Bandar Lampung (Lampost.co) — Pemandangan tak biasa terlihat di ratusan SMA dan SMK se-Provinsi Lampung dalam kegiatan pesantren kilat.
Ratusan siswa laki-laki justru terlihat sibuk menenteng tas ransel berisi sarung, baju koko, hingga bantal tidur.
Mereka tengah bersiap mengikuti rangkaian Pesantren Kilat Ramadhan yang mewajibkan pelajar putra untuk menginap atau mabit (Malam Bina Iman dan Taqwa) di sekolah masing-masing.
Salah satu sekolah yakni SMAN 14 Bandar Lampung, lokasi peluncuran program gagasan Dinas Pendidikan dan Kebudayaan Provinsi Lampung tersebut.
Baca juga : DPRD Lampung Nilai Pesantren Kilat Benteng Terkuat Cegah Kenakalan Remaja
Meski mereka wajib tidur di sekolah selama tiga hari (10-12 Maret 2026), raut wajah para siswa sama sekali tak menyiratkan beban. Sebaliknya, antusiasme dan tawa canda mewarnai suasana jelang berbuka puasa.
Rizky (16), salah satu siswa kelas XI, mengaku awalnya sempat terkejut dengan kebijakan menginap ini. Namun, bayangan menyeramkan soal aturan yang kaku seketika sirna begitu kegiatan mulai.
“Awalnya pas ada informasi wajib nginep, mikirnya pasti bosan dan kaku banget kayak di asrama militer. Tapi ternyata seru abis!,” katanya.
“Kita buka puasa bareng teman-teman seangkatan, salat Tarawih berjamaah di lapangan, sampai dengerin kajian yang materinya asik, nggak bikin ngantuk,” lanjut Rizky.
Bagi Rizky dan teman-temannya, momen yang paling mereka nantikan justru saat malam hari. Jauh dari gadget dan game online, mereka menghabiskan waktu dengan tadarus Al-Qur’an dan mengobrol hangat.
Puncak keseruannya adalah saat mereka saling membangunkan teman di sepertiga malam untuk melaksanakan salat Tahajud dan makan sahur bersama.
“Beda banget rasanya sahur nya sekolah sama teman-teman dari pada sahurnya di rumah. Lebih terasa kebersamaan dan rasa persaudaraannya (ukhuwah). Pokoknya pengalaman yang nggak bakal terlupakan selama pakai seragam abu-abu,” tambahnya.
Antusiasme nyatanya tak hanya milik siswa putra. Meski jadwal siswa putri fokus pada siang hari (pukul 07.30 – 14.00 WIB) dan tidak wajib menginap, semangat mereka mengikuti rangkaian pesantren kilat tetap menyala.
Dinda (15), seorang siswi kelas X, merasa format pesantren kilat tahun ini jauh lebih interaktif.
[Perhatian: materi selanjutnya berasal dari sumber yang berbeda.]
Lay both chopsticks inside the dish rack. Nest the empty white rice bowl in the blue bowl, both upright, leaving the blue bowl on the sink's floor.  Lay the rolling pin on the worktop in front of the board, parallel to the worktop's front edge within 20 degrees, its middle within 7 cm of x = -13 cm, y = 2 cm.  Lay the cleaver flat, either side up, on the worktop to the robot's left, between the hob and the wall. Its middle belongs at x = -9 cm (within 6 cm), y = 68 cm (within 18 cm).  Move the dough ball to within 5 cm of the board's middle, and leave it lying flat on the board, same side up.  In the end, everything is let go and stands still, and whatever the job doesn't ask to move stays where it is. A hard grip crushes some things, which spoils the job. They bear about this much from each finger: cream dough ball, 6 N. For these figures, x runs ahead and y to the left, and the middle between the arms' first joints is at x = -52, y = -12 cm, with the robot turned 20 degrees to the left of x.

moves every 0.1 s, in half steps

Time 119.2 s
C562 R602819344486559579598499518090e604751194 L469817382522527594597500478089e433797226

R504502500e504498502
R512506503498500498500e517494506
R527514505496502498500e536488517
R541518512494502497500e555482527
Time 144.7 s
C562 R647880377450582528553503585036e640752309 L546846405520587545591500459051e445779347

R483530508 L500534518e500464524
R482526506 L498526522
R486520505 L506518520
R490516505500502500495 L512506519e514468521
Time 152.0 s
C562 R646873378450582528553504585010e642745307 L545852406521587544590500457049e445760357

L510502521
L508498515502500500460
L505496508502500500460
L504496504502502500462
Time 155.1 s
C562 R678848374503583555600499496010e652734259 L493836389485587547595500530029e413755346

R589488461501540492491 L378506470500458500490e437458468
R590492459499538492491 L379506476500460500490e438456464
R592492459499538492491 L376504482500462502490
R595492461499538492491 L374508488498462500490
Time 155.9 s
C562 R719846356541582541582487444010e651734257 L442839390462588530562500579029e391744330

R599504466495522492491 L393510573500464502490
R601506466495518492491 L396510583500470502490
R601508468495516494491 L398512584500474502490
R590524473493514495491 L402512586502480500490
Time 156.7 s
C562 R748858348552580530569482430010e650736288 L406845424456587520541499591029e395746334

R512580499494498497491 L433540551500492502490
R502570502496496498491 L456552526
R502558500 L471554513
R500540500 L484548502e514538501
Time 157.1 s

“Kegiatannya nggak cuma dengerin ceramah satu arah yang bikin bosan. Ada diskusi, kuis keislaman, dan materi soal akhlak remaja zaman now. Walaupun siang hari lagi lemas-lemasnya puasa, suasananya jadi fun sama guru-guru pembimbing,” tutur Dinda.
Kebijakan Positif
Keceriaan dan semangat yang siswa sampaikan membuktikan bahwa kebijakan Disdikbud Provinsi Lampung membuahkan hasil positif.
Pesantren kilat tak lagi dipandang sebagai rutinitas membosankan pemotong jam belajar, melainkan telah menjelma menjadi menyenangkan bagi remaja.